«ДА СВЯТИТСЯ ИМЯ ТВОЕ!»
Для меня понятия “Мама” и “Бог” неразрывно связаны между собой с 1984 года…
Я давно жила самостоятельной жизнью, с родителями виделась нечасто, но особенно скучать по ним было некогда: у меня тогда уже был двухлетний сынишка, горячо любимый муж и не менее горячо любимая работа. Воспитанная Ленинским комсомолом, я не верила ни в Бога, ни в дьявола, и если случалась какая-то беда, за помощью я мысленно всегда обращалась к маме, которая жила от меня далеко и очень по мне скучала.
Однажды вечером раздался телефонный звонок, и голос отца, прерывающийся рыданиями, вдруг больно ударил меня в самое сердце:
— Доченька, приезжай, мама умирает. Она попала в автокатастрофу.
В одну секунду я вдруг поняла, что могу никогда больше не увидеть мамины лучащиеся любовью глаза, не услышать её ласковый голос. Я схватила паспорт и деньги и ринулась на вокзал. На моё счастье, нужный мне поезд отходил через полчаса, но билетов не было. Однако проводница, узнав, зачем я хочу ехать, согласилась взять меня в своё купе без билета. Ночь я провела, стоя в коридоре у окна: спать не хотелось. Я не могла ни о чём думать. Как помешанная, я прокручивала в голове одну и ту же фразу:
— Мамочка, не умирай!
Мимо проходили люди, мужчины пытались разговаривать со мной, но, осознав, что я не понимаю, что мне говорят, они отходили в недоумении. Я еле пережила ту ночь. Она казалась мне бесконечной. В пять утра с вокзала Вологды не шёл в аэропорт ни один автобус. Я запомнила дикий визг тормозов и искажённое ужасом лицо водителя “Москвича”, выскочившего из машины, перед которой я встала на проезжей части, раскинув руки крестом. Не знаю, что заставило его опустить поднятую для удара руку, выражение моего лица или сказанные полушёпотом слова:
— Помогите мне, пожалуйста!
В аэропорту возле касс уже образовались длинные очереди, в которых люди стояли с вечера предыдущего дня, т.к. летом всегда были проблемы с билетами. На нужное мне направление очередь оказалась самой длинной. Я встала в её конец. Через два часа касса открылась, и ещё через два, когда я, наконец, подошла к заветному окошечку, равнодушный голос сообщил, что билетов на нужный мне рейс нет, и вообще они раскуплены на несколько дней вперёд. Можно было попробовать добраться на поезде, но на это ушло бы ещё два дня. У меня их не было. Я упала на колени перед этой кассой и, заливаясь слезами, впервые в жизни попросила:
— Господи, помоги мне! Сделай так, чтобы я улетела!
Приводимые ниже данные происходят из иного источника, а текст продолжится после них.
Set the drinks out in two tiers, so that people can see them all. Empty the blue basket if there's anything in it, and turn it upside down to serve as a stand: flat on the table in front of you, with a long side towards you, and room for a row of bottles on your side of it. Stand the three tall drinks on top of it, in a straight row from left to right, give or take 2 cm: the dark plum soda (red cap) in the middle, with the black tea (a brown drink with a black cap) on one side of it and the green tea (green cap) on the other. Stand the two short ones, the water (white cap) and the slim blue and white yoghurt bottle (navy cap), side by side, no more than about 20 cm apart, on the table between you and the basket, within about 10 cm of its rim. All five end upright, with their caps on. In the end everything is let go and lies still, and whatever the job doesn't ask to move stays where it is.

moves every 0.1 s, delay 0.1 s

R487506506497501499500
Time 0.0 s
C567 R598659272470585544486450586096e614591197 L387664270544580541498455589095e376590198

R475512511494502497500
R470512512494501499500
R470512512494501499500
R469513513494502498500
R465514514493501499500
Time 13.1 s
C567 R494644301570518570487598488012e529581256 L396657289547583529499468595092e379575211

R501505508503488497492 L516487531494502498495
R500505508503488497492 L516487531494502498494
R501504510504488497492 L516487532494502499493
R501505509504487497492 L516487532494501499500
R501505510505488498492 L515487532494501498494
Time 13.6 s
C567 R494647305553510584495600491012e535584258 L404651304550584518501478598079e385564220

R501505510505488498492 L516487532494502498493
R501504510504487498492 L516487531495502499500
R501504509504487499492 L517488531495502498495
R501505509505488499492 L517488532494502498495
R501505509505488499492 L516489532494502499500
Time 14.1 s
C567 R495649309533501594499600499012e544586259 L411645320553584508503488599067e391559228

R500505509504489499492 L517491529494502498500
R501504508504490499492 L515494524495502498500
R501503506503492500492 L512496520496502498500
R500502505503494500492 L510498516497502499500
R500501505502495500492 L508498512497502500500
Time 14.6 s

Я повторяла эти слова снова и снова, видя сквозь слёзы, как шла регистрация, а затем и посадка на нужный мне самолёт. Вот последний пассажир протянул проверяющим свой билет, у трапа не осталось никого. И вдруг из самолёта показалась стюардесса, она бегом направилась к залу ожидания, вошла в стеклянную дверь и подбежала ко мне:
— Девушка, пойдёмте скорее, у нас один пассажир не пришёл!
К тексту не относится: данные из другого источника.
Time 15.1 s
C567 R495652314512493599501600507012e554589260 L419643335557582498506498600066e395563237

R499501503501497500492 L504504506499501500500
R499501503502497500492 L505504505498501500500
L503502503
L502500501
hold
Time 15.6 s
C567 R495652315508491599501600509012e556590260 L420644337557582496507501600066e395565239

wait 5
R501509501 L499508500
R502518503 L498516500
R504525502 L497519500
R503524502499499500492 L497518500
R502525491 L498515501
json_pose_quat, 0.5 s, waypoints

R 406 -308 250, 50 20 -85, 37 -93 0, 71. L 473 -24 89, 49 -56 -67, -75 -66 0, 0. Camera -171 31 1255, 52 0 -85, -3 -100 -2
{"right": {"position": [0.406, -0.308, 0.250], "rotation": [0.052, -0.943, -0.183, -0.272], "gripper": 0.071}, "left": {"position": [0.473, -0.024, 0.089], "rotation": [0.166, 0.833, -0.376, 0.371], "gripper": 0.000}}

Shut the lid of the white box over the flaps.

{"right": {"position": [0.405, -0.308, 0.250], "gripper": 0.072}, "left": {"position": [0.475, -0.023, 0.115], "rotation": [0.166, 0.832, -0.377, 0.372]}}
Я чуть не сошла с ума от счастья! Странное это чувство – счастье во время горя.
А потом была больница. Серое лицо и посиневшие губы на фоне белых бинтов, шарообразно окутавших голову самого дорогого для меня человека.
— Мамочка, — шепчу я, стараясь согреть в своих руках холодную, безжизненную маленькую руку. Соседка по палате сочувственно советует:
— Ты, дева, громко говори, она ведь всё равно ничего не слышит. Лежит так вот уж третий день. Черепно-мозговая травма у ней, и рёбра сломаны. Доктор-от к ейным губам зеркало подносит, чтоб узнать, дышит ли.
И я опять горячо молю мысленно:
— Господи, не отнимай её у меня! Помоги!
И дрогнули веки, медленно открылись глаза, ничего не выражающие, замутнённые болью. И вдруг в самой глубине зрачков вспыхнули искорки: мама узнала меня! С трудом разлепив запёкшиеся губы, она прошептала:
— Доченька, ты здесь! Ну, вот, теперь я точно не умру.
Мы с отцом плакали и смеялись одновременно.
С тех пор я знаю – Бог есть! Он милостив и всемогущ. И каждый день я не ленюсь повторять: “Отче наш!.. Да святится имя Твое!”